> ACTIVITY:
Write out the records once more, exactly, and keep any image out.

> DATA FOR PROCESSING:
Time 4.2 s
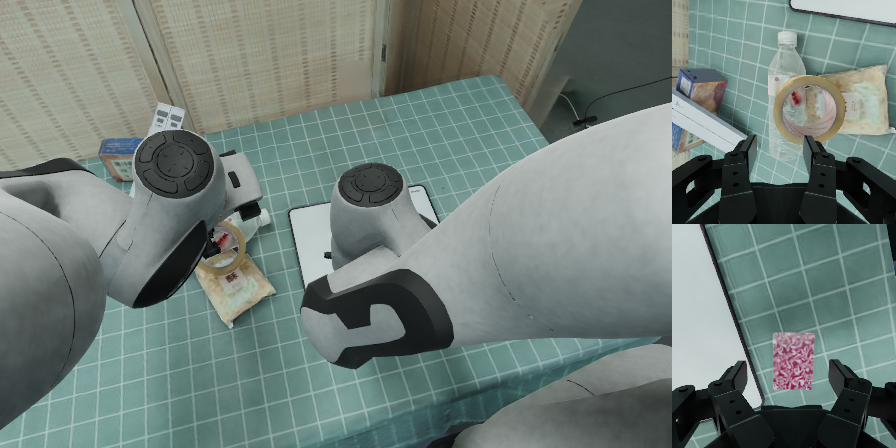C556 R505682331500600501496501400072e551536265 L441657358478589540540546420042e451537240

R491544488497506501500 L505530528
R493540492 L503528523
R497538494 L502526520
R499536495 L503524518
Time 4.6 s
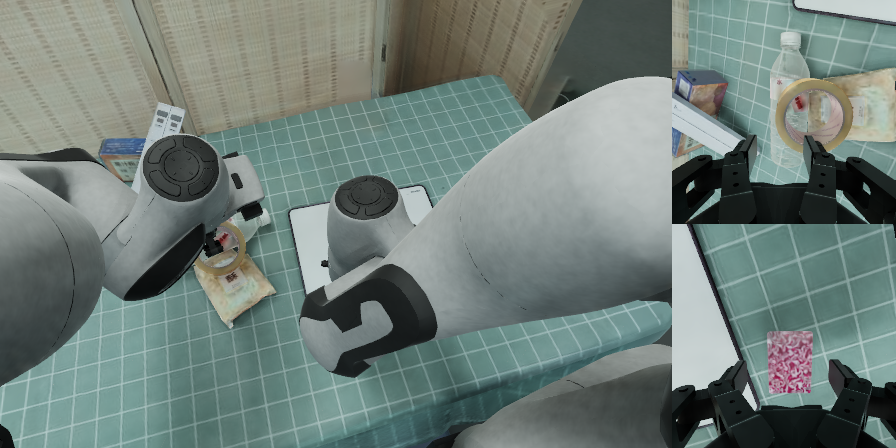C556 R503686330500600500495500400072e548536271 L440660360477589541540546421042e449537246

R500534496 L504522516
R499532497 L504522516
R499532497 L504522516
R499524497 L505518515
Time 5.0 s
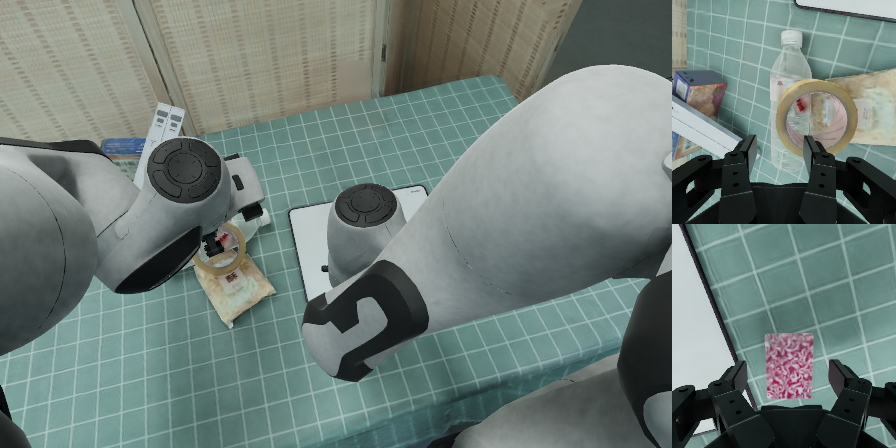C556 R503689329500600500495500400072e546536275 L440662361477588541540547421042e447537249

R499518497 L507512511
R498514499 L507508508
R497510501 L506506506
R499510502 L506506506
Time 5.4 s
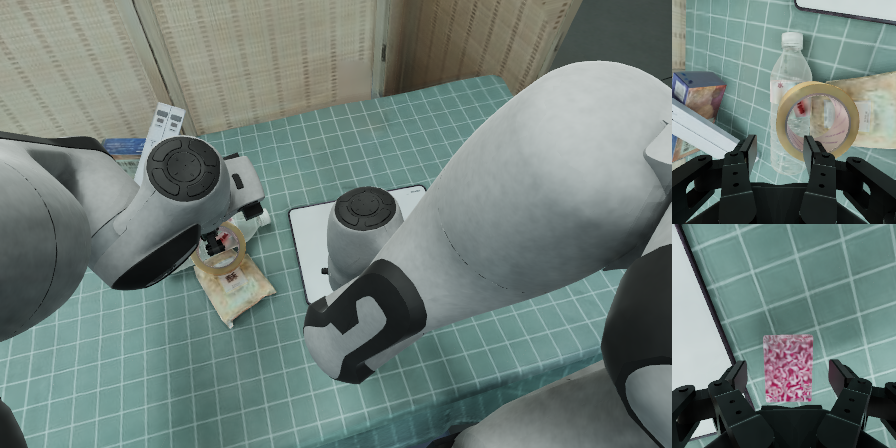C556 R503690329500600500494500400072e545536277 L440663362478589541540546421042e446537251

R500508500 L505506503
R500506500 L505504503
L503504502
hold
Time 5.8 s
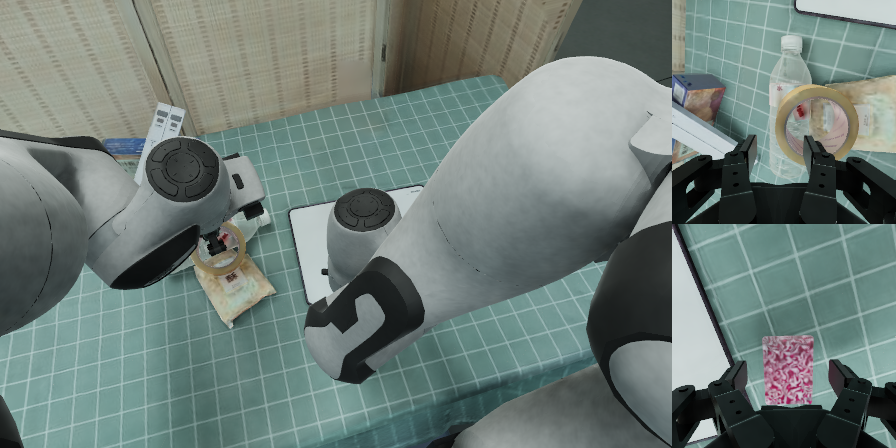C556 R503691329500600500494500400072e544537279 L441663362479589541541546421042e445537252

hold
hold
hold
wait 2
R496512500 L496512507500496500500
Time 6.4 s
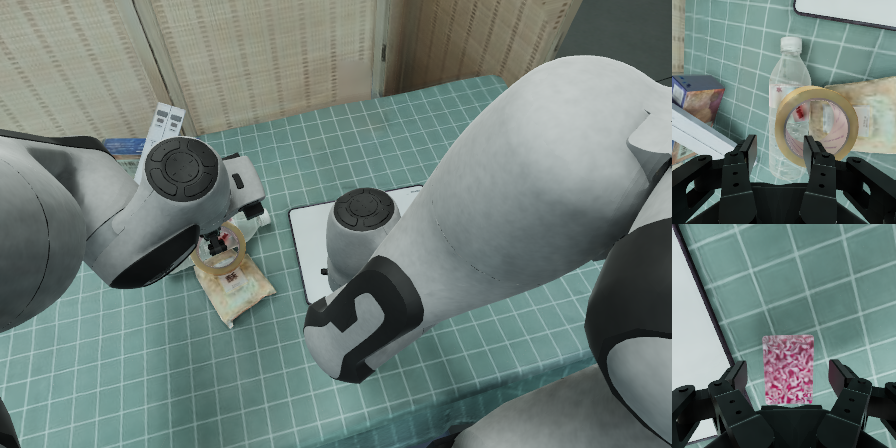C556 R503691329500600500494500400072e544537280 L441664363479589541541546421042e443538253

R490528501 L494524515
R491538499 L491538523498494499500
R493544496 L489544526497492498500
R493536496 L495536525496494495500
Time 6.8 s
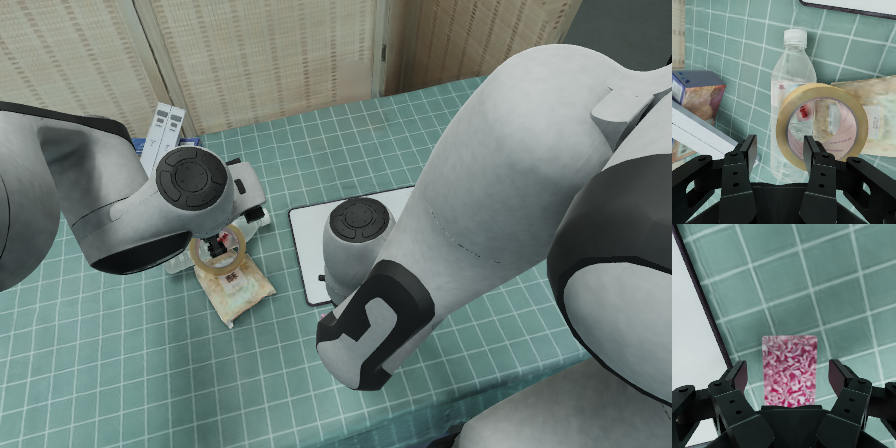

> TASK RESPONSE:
Time 4.2 s
C556 R505682331500600501496501400072e551536265 L441657358478589540540546420042e451537240

R491544488497506501500 L505530528
R493540492 L503528523
R497538494 L502526520
R499536495 L503524518
Time 4.6 s
C556 R503686330500600500495500400072e548536271 L440660360477589541540546421042e449537246

R500534496 L504522516
R499532497 L504522516
R499532497 L504522516
R499524497 L505518515
Time 5.0 s
C556 R503689329500600500495500400072e546536275 L440662361477588541540547421042e447537249

R499518497 L507512511
R498514499 L507508508
R497510501 L506506506
R499510502 L506506506
Time 5.4 s
C556 R503690329500600500494500400072e545536277 L440663362478589541540546421042e446537251

R500508500 L505506503
R500506500 L505504503
L503504502
hold
Time 5.8 s
C556 R503691329500600500494500400072e544537279 L441663362479589541541546421042e445537252

hold
hold
hold
wait 2
R496512500 L496512507500496500500
Time 6.4 s
C556 R503691329500600500494500400072e544537280 L441664363479589541541546421042e443538253

R490528501 L494524515
R491538499 L491538523498494499500
R493544496 L489544526497492498500
R493536496 L495536525496494495500
Time 6.8 s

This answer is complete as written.